For many years John Henry Begley has served the people of Little Falls as their courteous and efficient assistant postmaster. Indeed, it would be very difficult for most people of the city to imagine the post office without Mr. Begley, for his years of experience as a postal clerk and assistant postmaster have made him an authority on all the details of postal regulation and usage, the final arbiter in cases of dispute. Mr. Begley was born in Little Falls on August 20, 1866, the son of John and Eliza (Long) Begley, both of whom were born in Dingle, County Kerry, Ireland, in 1839, the father in the month of August and the mother in November. They are now living in Little Falls, at the age of eighty-four, and Mrs. Begley, especially, is very active for a person of her advanced years. Nearly twenty years ago the father retired front active life after spending more than forty years with the New York Central Railroad as track foreman.
John Henry Begley grew to manhood in Little Falls, where he went to the public schools and took a two-year course in the local high school. During the long summer vacations for three years before he left school he was employed as a water boy with construction gangs on the New York Central, attending school in the winter. His first ambition was to become a machinist and with this in view he entered Ready's foundry as a chore boy when he laid his textbooks aside to take up the sterner duties of earning a livelihood. He worked in the foundry for a year, but at the end of that time decided that he had not started in the right direction.
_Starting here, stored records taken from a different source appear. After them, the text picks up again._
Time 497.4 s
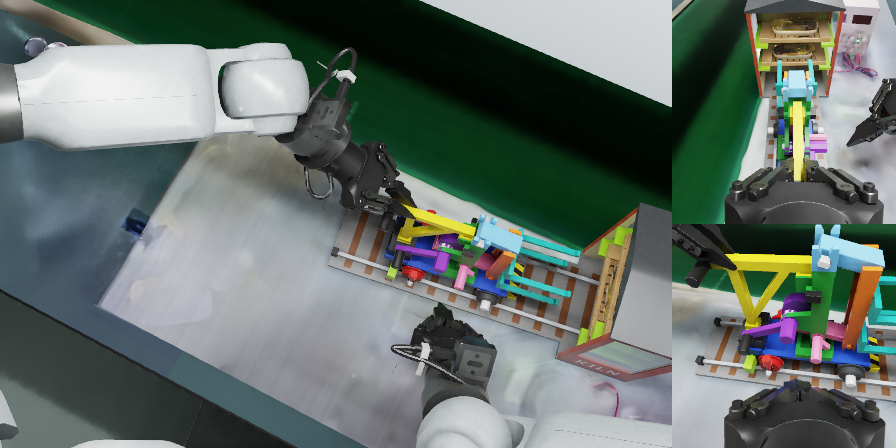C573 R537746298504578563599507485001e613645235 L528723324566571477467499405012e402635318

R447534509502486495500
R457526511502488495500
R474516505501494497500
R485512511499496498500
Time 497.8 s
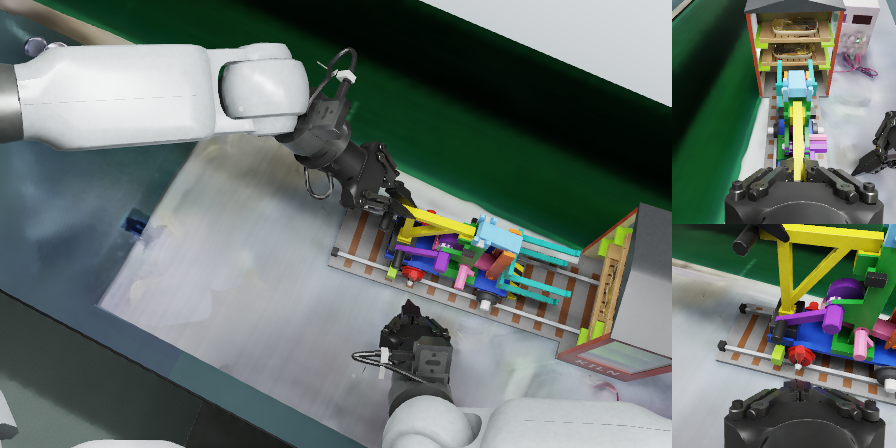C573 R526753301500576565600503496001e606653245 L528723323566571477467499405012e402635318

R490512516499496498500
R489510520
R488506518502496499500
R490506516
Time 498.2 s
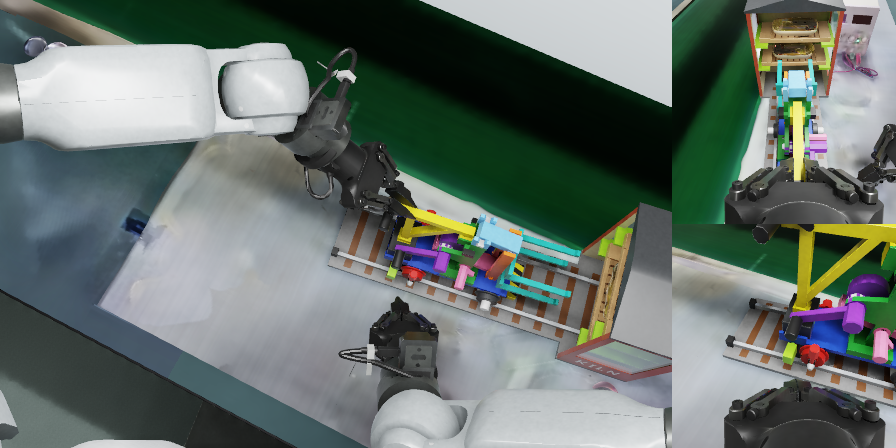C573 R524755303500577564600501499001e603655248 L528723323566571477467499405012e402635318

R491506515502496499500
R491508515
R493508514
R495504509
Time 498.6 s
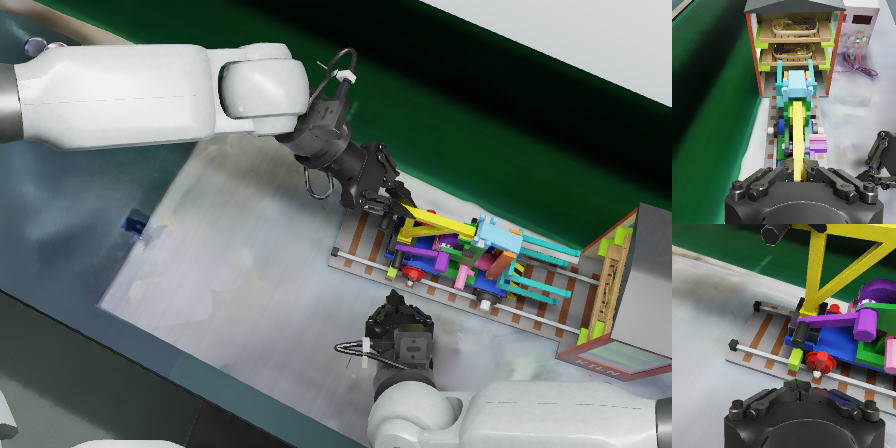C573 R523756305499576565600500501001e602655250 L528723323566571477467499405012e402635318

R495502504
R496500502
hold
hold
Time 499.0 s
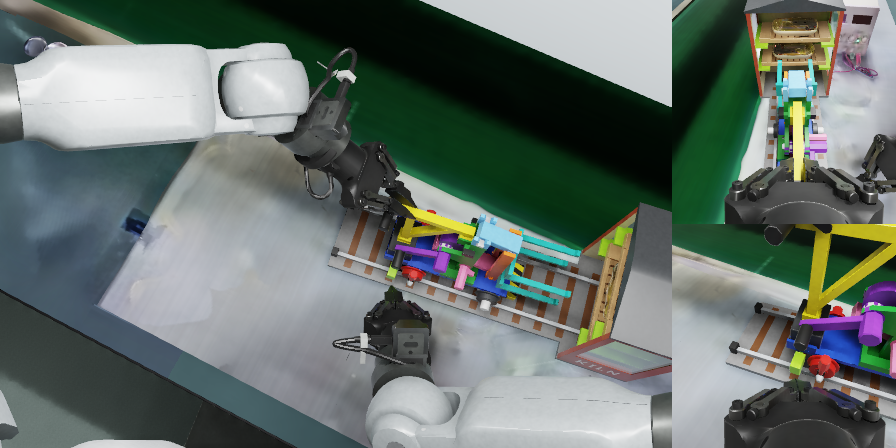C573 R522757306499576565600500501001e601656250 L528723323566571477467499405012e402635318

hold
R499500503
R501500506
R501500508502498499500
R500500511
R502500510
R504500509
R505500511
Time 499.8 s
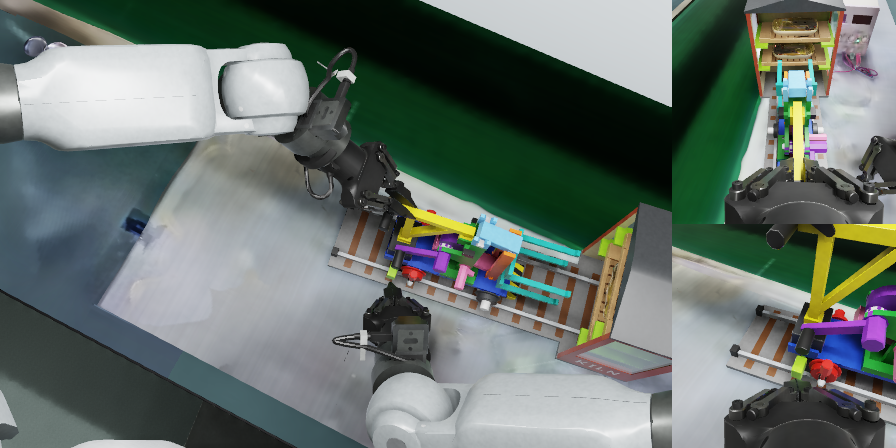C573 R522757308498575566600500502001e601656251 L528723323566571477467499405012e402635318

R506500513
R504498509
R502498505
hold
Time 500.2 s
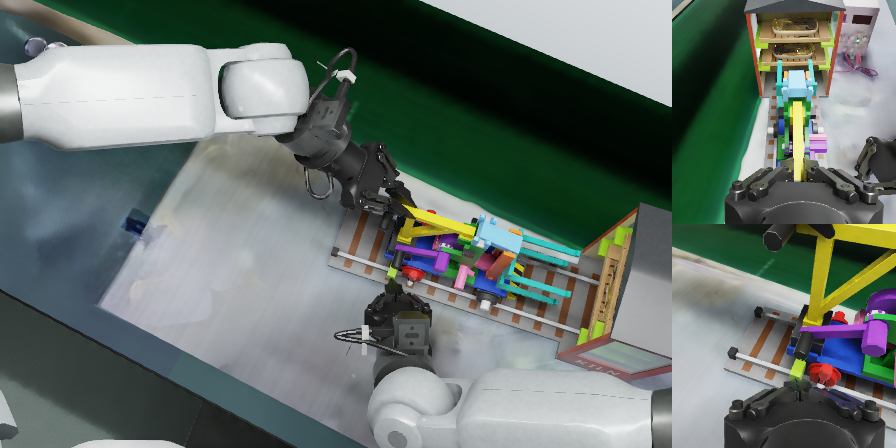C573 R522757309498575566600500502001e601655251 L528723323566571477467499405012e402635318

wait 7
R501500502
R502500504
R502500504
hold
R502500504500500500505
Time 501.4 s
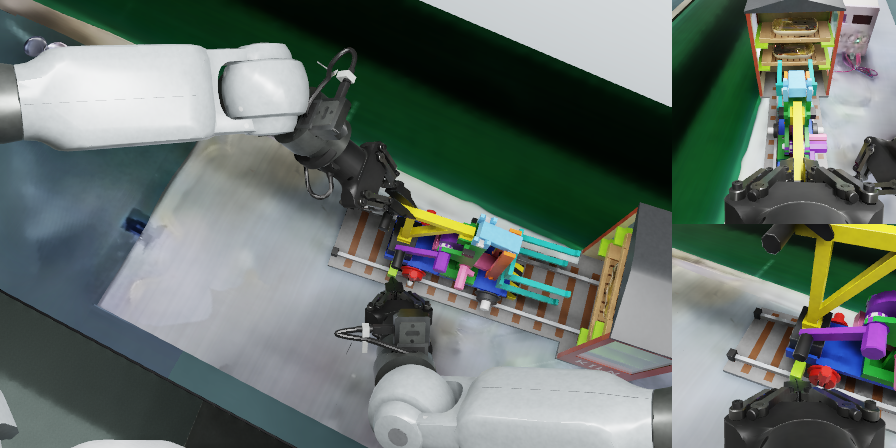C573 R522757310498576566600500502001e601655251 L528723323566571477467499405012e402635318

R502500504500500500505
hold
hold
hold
When he was about twenty he accepted a position as a clerk in the local post office at a salary of four hundred dollars a year, under the postmastership of W. R. Chapple. This proved to be the pivotal step in his life, for he has been identified with the Little Falls post office ever since. At the end of his first year in the office Mr. Begley was advanced to the position of assistant to the postmaster, but unfortunately for him Mr. Chapple's administration was nearly over and the advent of a republican postmaster meant that he had to return to the position of clerk. When Mr. W. H. Nolan was appointed postmaster in 1916, Mr. Begley became his assistant and upon the accession of Mr. F. W. Ashenhurst to the office he continued in that position. Inasmuch as the office of postmaster is a political one, subject to frequent change with the national political fortunes, it is the permanent employe, such as Mr. Begley, who carries on the real routine of Uncle Sam's tremendous mail business. He is the man who must know all the essential details of this vast organization and upon him we depend for the prompt and safe delivery of our mail. In Little Falls this responsible post has been admirably filled by Mr. Begley for many years and he has long enjoyed the well-merited confidence of his fellow employes and the general public.
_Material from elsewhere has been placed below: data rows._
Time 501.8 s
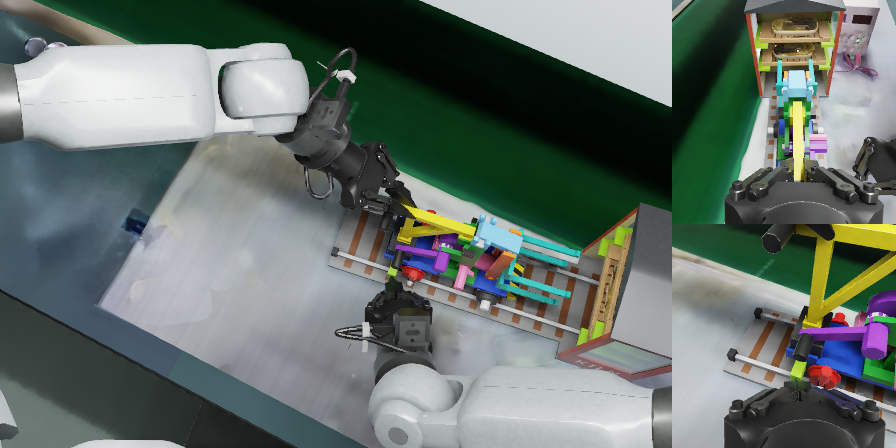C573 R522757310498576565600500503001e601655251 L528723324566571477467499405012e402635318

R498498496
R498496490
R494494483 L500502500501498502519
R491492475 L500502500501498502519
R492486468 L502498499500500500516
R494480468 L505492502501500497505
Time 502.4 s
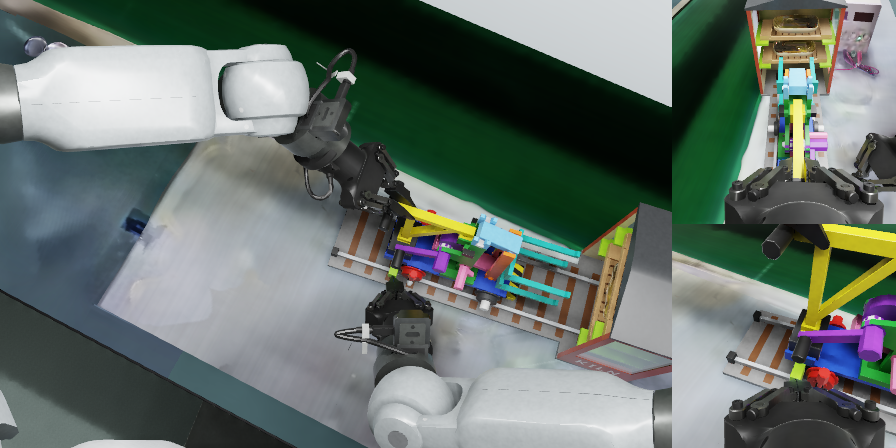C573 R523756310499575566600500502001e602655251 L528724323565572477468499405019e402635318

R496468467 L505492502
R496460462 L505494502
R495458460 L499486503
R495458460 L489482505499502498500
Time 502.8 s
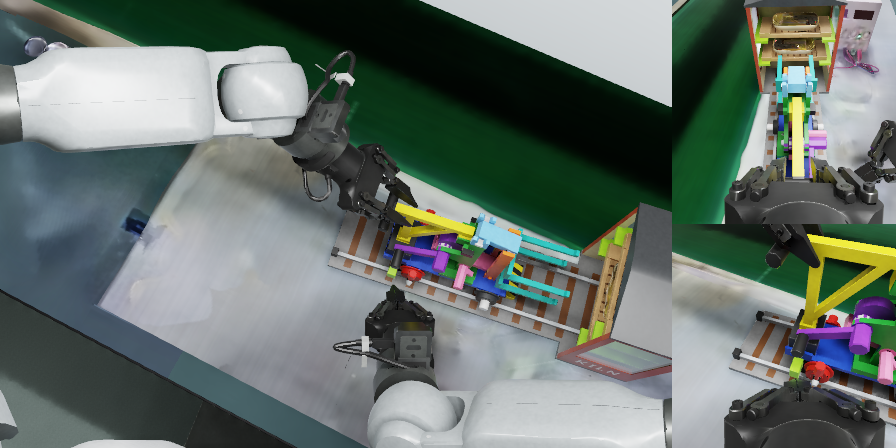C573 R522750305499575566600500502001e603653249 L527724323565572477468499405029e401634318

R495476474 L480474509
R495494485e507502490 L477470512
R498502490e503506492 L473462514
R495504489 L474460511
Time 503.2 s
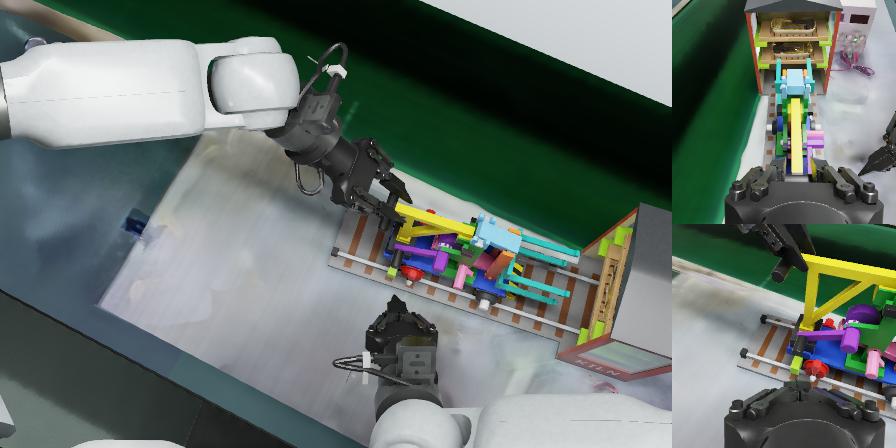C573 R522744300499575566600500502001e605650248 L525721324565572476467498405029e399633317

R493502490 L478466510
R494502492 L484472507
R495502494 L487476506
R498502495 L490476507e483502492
For the past twenty-seven years Mr. Begley has been proprietor of a retail grocery establishment at the corner of Ward and Loomis streets, which enjoys a liberal patronage from the people of Little Falls and the surrounding community. The store is in charge of Miss Anna Begley, who is assisted by her two sisters, the Misses Elizabeth and Leta Begley. Mr. Begley is also connected with the C. J. Lundstrom Manufacturing Company, makers of bookcases, in which he holds the office of director, and is likewise a director of the Little Falls National Bank.
Politically Mr. Begley is affiliated with the democratic party and served as a police and fire commissioner for Little Falls under Mayor Timothy Dasey for two years. A Roman Catholic in his religious faith, he belongs to St. Mary's parish of this city and is a member of the Knights of Columbus. He also belongs to the Little Falls Lodge of the Benevolent Protective Order of Elks. Mr. Begley was one of the men instrumental in organizing the Little Falls Country Club, of which he has been a member for many years, and he is also identified with the Camp Outlet Club of Wilmurt, New York.
Mr. Begley and Miss Catherine O'Connell were united in marriage in this city, on the 16th of June, 1896. Mrs. Begley was born in Little Falls on August 5, 1871, and is the daughter of John and Mary (MoyNahan) O'Connell, both of whom are deceased. Her parents were natives of Ireland who came to America in early life, and first met in Little Falls, where they were subsequently married. Mr. and Mrs. Begley have two daughters: Helen Marie and Louise, born in this city on August 1, 1900, and September 6, 1903, respectively. Helen, who is a graduate of St. Mary's Academy of Little Falls, class of 1919, and of the School of Commerce of Utica, class of 1920, is now employed by the Henry Cheney Hammer Company, Incorporated, of this city; Louise graduated from St. Mary's in 1921 and is now attending St. Rose's College of Albany.